TexHOI: Reconstructing Textures of 3D Unknown Objects in Monocular Hand-Object Interaction Scenes
Alakh Aggarwal, Ningna Wang, Xiaohu Guo
TL;DR
TexHOI tackles monocular texture reconstruction in dynamic hand-object scenes by separating pose refinement from texture illumination, using a two-stage approach. Stage 1 employs compositional NeRFs for hand and object pose refinement and low-fidelity geometry learning, while Stage 2 applies SG-based physics rendering to recover albedo and lighting, explicitly modeling hand occlusion with 108 parameterized spheres. The method disentangles intrinsic object texture from hand shadows and environmental illumination, outperforming state-of-the-art texture reconstruction baselines and enabling lighting-robust albedo prediction.
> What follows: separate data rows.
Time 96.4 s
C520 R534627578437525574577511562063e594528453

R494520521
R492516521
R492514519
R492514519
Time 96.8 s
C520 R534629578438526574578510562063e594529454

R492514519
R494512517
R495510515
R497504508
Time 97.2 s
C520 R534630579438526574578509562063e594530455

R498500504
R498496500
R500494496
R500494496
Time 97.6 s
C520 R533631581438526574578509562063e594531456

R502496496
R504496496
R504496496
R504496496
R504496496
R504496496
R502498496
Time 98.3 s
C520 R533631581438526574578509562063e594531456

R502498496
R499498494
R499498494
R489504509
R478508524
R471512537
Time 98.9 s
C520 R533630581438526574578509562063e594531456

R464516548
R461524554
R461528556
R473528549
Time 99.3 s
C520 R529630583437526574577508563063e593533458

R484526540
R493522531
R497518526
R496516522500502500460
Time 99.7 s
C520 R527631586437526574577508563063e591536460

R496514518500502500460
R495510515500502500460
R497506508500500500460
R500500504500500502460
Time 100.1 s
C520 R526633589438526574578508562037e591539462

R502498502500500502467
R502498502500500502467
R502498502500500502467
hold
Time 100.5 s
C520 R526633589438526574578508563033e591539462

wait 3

This yields more realistic renderings across varying viewpoints and lighting, with potential benefits for AR/VR realism and robotic perception.
Abstract
Reconstructing 3D models of dynamic, real-world objects with high-fidelity textures from monocular frame sequences has been a challenging problem in recent years. This difficulty stems from factors such as shadows, indirect illumination, and inaccurate object-pose estimations due to occluding hand-object interactions. To address these challenges, we propose a novel approach that predicts the hand's impact on environmental visibility and indirect illumination on the object's surface albedo. Our method first learns the geometry and low-fidelity texture of the object, hand, and background through composite rendering of radiance fields. Simultaneously, we optimize the hand and object poses to achieve accurate object-pose estimations. We then refine physics-based rendering parameters - including roughness, specularity, albedo, hand visibility, skin color reflections, and environmental illumination - to produce precise albedo, and accurate hand illumination and shadow regions. Our approach surpasses state-of-the-art methods in texture reconstruction and, to the best of our knowledge, is the first to account for hand-object interactions in object texture reconstruction.